Monelli takes out his journal when the battle is over and, under today’s date, writes just three words: “
Non é passato
.” He did not get through. That is all.
hh

MONDAY
, 3
DECEMBER
1917
Elfriede Kuhr watches a coffin leave Schneidemühl

The day is bitterly cold but she stands there anyway. She waits for two endless hours, holding in her hand a rose she has bought with her savings. At about half past two the first rattle of drums can be heard. Then more noises: first the tramp of boots marching in perfect time, then wind instruments, then singing. She can see the procession now: the band in field grey at the front, then the padre, followed by the hearse and the mourners, and lastly a guard of honour of soldiers in steel helmets and carrying rifles.

The mourners? She ought to join them—after all, she is one of them.
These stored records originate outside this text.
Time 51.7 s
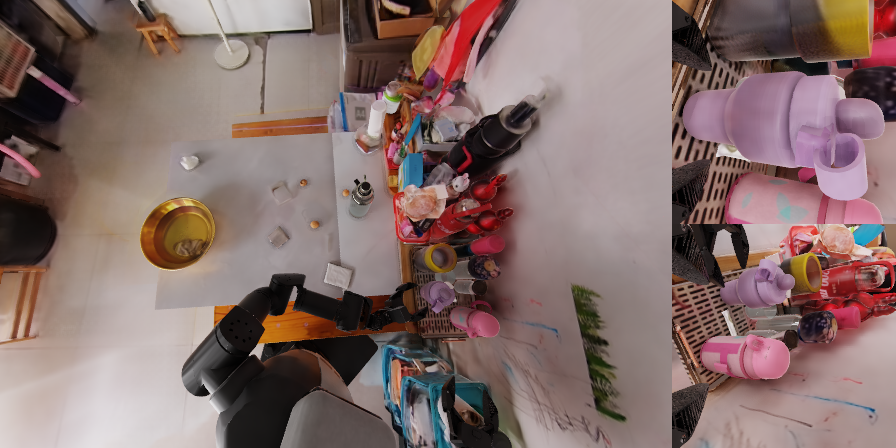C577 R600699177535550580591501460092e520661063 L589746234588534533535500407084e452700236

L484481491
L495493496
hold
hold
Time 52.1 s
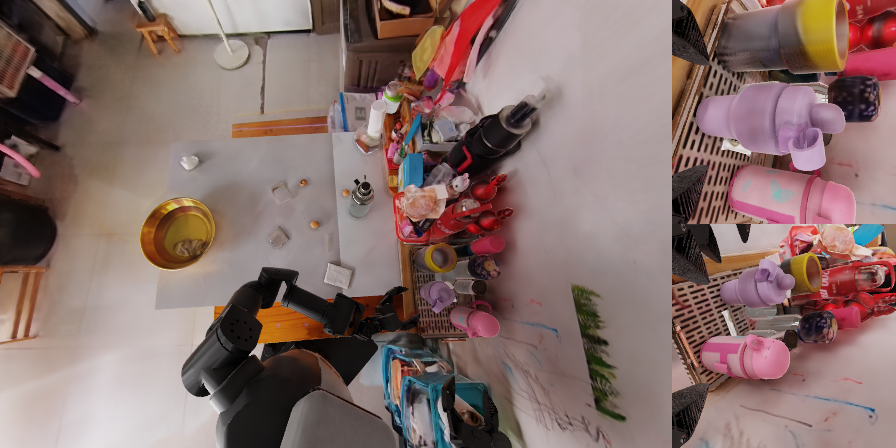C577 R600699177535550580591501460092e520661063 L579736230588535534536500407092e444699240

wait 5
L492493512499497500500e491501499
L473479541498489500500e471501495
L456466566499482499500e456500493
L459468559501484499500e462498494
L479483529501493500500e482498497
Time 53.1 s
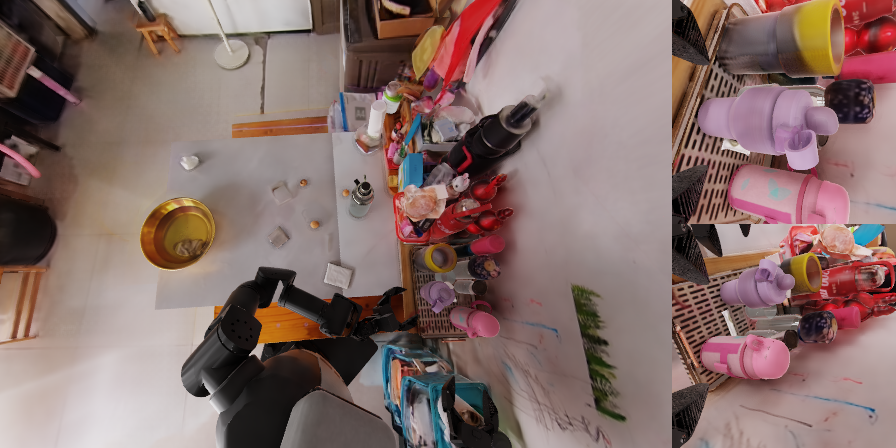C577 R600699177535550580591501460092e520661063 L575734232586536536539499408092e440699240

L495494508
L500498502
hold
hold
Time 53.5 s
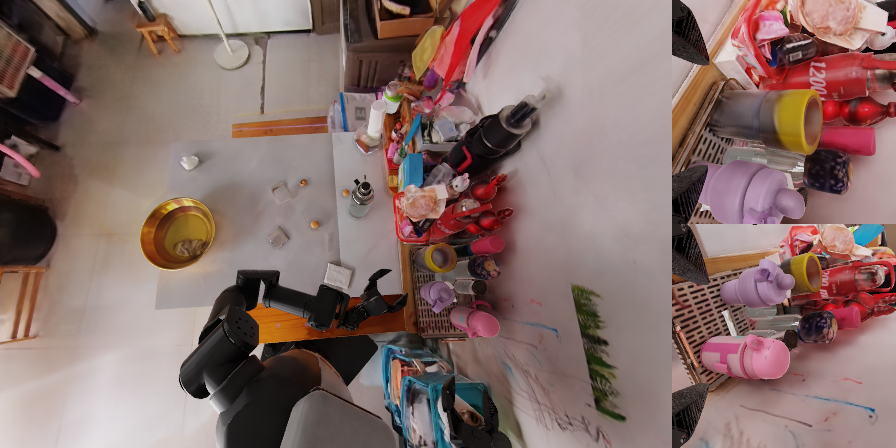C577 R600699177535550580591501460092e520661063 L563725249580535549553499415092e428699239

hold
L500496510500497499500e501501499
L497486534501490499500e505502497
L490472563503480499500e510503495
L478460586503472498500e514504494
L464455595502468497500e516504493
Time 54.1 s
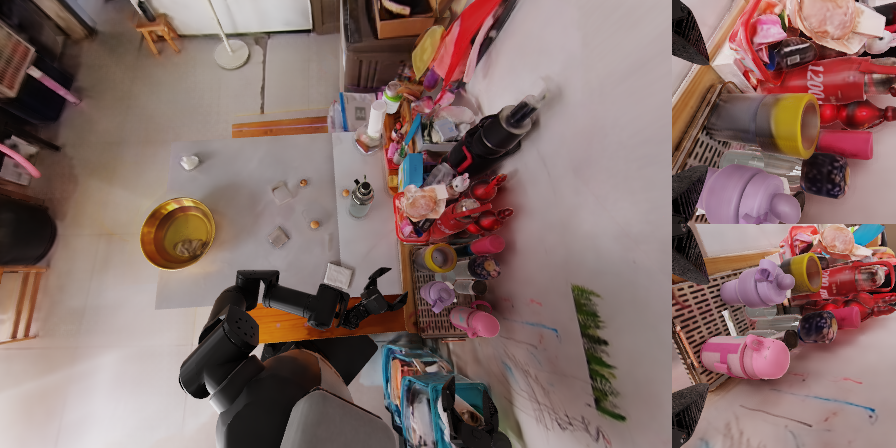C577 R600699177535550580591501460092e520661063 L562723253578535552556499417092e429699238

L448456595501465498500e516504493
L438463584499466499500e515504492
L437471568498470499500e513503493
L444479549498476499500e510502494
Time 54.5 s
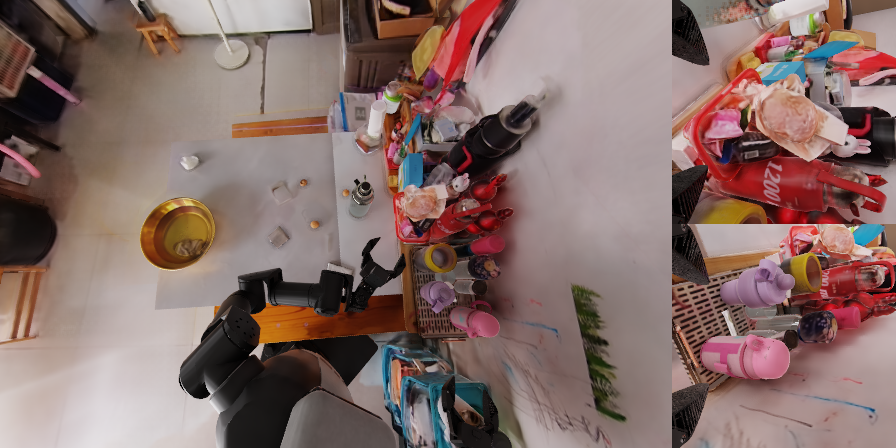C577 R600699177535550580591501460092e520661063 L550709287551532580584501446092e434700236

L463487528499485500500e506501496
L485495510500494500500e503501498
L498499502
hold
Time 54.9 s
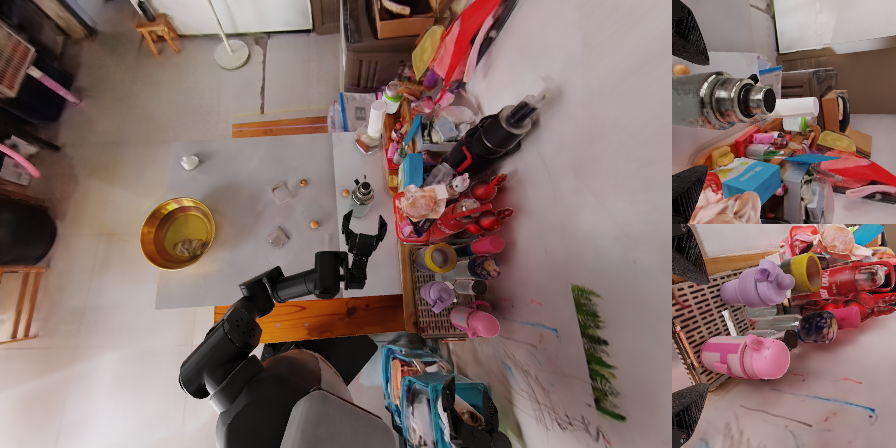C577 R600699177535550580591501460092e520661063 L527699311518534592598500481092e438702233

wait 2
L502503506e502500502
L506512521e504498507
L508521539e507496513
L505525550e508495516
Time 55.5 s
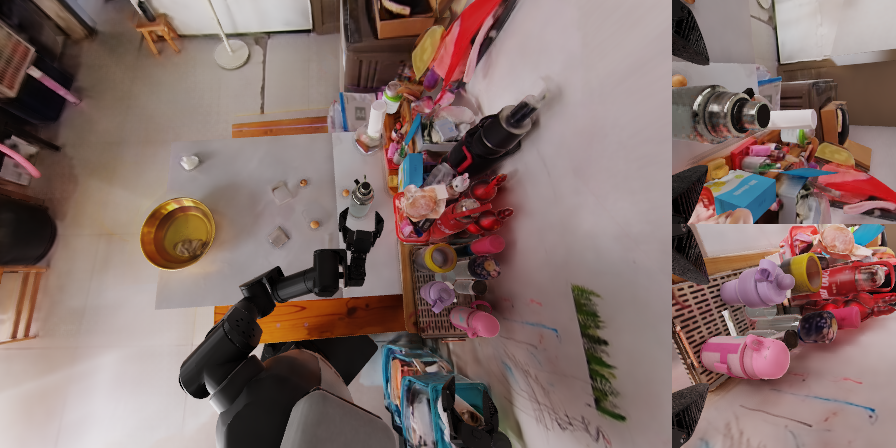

Lieutenant Werner Waldecker is dead. He lost his life when his plane crashed two days ago. Elfriede heard the news when she got to school
yesterday. It is as if there is a “gaping black hole” in her head and all her movements are mechanical. The hole has now been filled with two questions. The first is, what does he look like now? Has his head been smashed, shattered to pieces? The second, how am I to keep my feelings hidden?

The hearse rolls towards her. She sees the coffin. It is brown and has a flat lid with a wreath lying on it. When the hearse draws level with her she takes a few steps forward and throws her rose up on the coffin. The rose slips off and falls onto the street.